Regardless of whether you are using SSL or not, select() can tell you when the socket is readable (has data available to read), and a graceful closure is a readable condition (a subsequent read operation reports 0 bytes read). It is only abnormal disconnects that select() can't report (unless you use the exceptfds parameter, but even that is not always guaranteed). The best way to handle abnormal disconnects is to simply use timeouts in your own code. If you don't receive data from the client for awhile, just close the connection. The client will have to send data periodically, such as a small heartbeat command, if it wants to stay connected.
Also, when using OpenSSL, if you are using the older ssl_... API functions (ssl_new(), ssl_set_fd(), ssl_read(), ssl_write(), etc), make sure you are NOT just blindly calling select() whenever you want, that you call it ONLY when OpenSSL tells you to (when an SSL read/write operation reports an SSL_ERROR_WANT_(READ|WRITE) error). This is an area where alot of OpenSSL newbies tend to make the same mistake. They try to use OpenSSL on top of pre-existing socket logic that waits for a readable notification before then reading data. This is the wrong way to use the ssl_... API. You are expected to ask OpenSSL to perform a read/write operation unconditionally, and then if it needs to wait for new data to arrive, or pending data to send out, it will tell you and you can then call select() accordingly before retrying the SSL read/write operation again.
On the other hand, if you are using the newer bio_... API functions (bio_new(), bio_read(), bio_write(), etc), you can take control of the underlying socket I/O and not let OpenSSL manage it for you, thus you can do whatever you want with select() (or any other socket API you want).
As a workaround, I implemented a "stop code" that the client writes to the server just before closing the connection, and this write causes the select() to break and the server reads the "stop code" and knows to close the socket.
That is a very common approach in many Internet protocols, regardless of whether SSL is used or not. It is a very distinct and explicit way for the client to say "I'm done" and both parties can then close their respective sockets.
The only problem with this solution is the "stop code" is an arbitrary string of bytes that could potentially appear in regular traffic, as the normal data being written can contain random strings that could potentially contain the "stop code".
Then either your communication protocol is not designed properly, or your code is not processing the protocol correctly. In a properly-designed and correctly-processed protocol, there will not be any such ambiguity. There needs to be a clear distinction between the various commands that your protocol defines. Your "stop code" would be one such command amongst other commands. Random data in one command should not be mistakenly treated as a different command. If you are experiencing that problem, you need to fix it.

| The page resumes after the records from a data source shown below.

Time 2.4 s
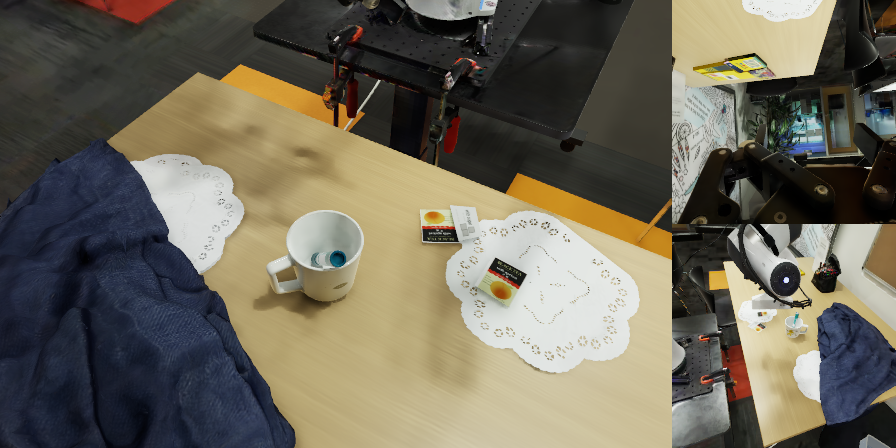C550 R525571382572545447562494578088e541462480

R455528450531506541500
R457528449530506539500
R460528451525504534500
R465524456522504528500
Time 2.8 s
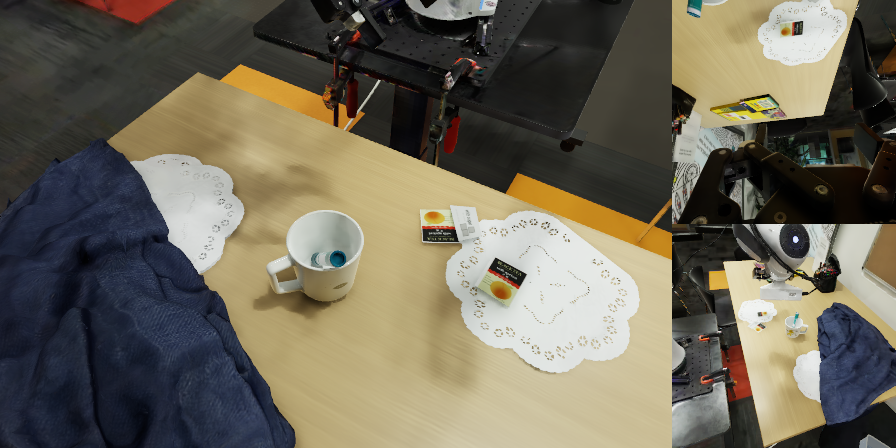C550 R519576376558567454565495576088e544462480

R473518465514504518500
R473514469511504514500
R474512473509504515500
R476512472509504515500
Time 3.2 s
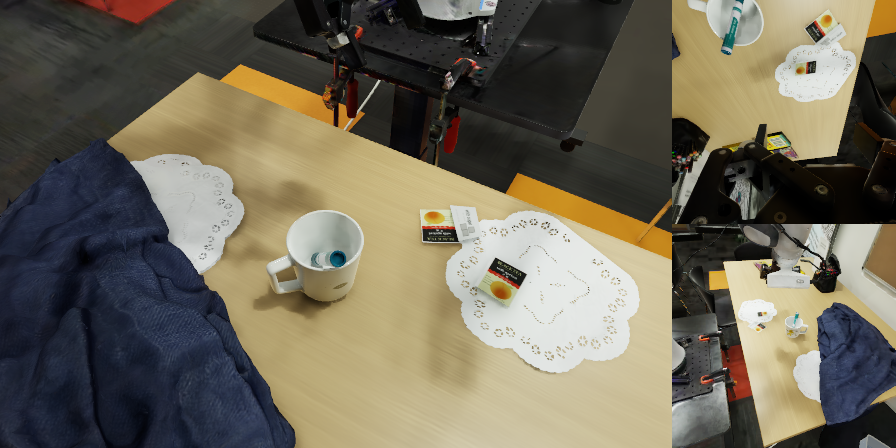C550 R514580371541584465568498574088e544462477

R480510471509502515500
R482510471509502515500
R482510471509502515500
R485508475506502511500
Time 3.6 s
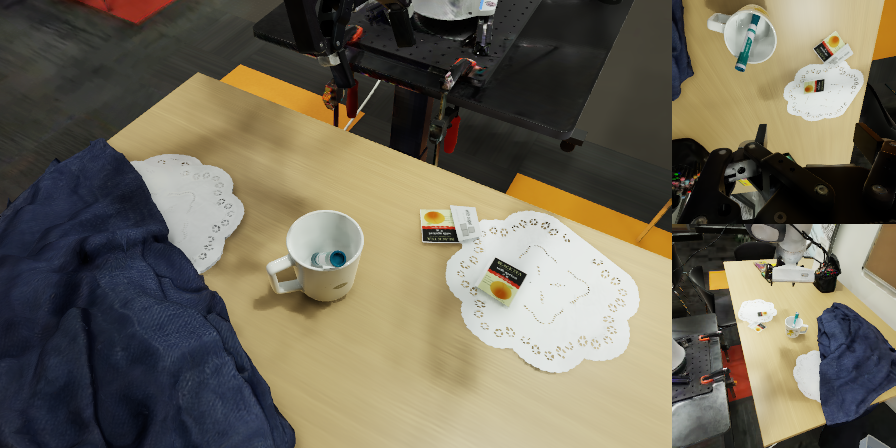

I get this error every time my program reaches a write() function. The program will continue again, but will stop on the next write() call. When I run this program outside of gdb, it runs properly.
Program received signal SIGPIPE, Broken pipe.
0x00007ffff794b340 in __write_nocancel () at ../sysdeps/unix/syscall-template.S:81
81 ../sysdeps/unix/syscall-template.S: No such file or directory.
I've been told that this happens when the socket is closed from the remote end, but how would that be happening.
Note: The server and client are both running on the same machine, and the server was prebuilt for me, so I don't have access to it's code.
SIGPIPE is generated when the other side closed the connection. And there are good reasons for its existence.
By default gdb catches SIGPIPE.
If you aren't interested, and chances are you don't, simply disable it:
handle SIGPIPE nostop noprint pass
I've been told that this happens when the socket is closed from the remote end, but how would that be happening.
You mean why? Since you don't have the source we can only guess.
Perhaps it already sent all the data it wanted and closed the connection, because there's no point keeping it open... Remember, connections can be half-closed (that is, from one side). The server doesn't want to read any further, and just waits you to read the data and close your side. Probably nothing went wrong - but you have to decide that yourself, as only you know what the application protocol is.
I have a server-client system..where each clients mmap the file found on the server. As soon as a client updates the file, the server needs to notify the clients to update their file..i.e. they should unmap and mmap the file again. I thought that a solution to this problem is to send a string "Update" to the client by using write() (in the server side)..and do an infinite while loop to continue waiting for such "Update" by using read() (in the client side). However, this while loop should be in some sort of thread or child process. Which is best? and any other suggestions please? Much appreciated. Thanks in advance.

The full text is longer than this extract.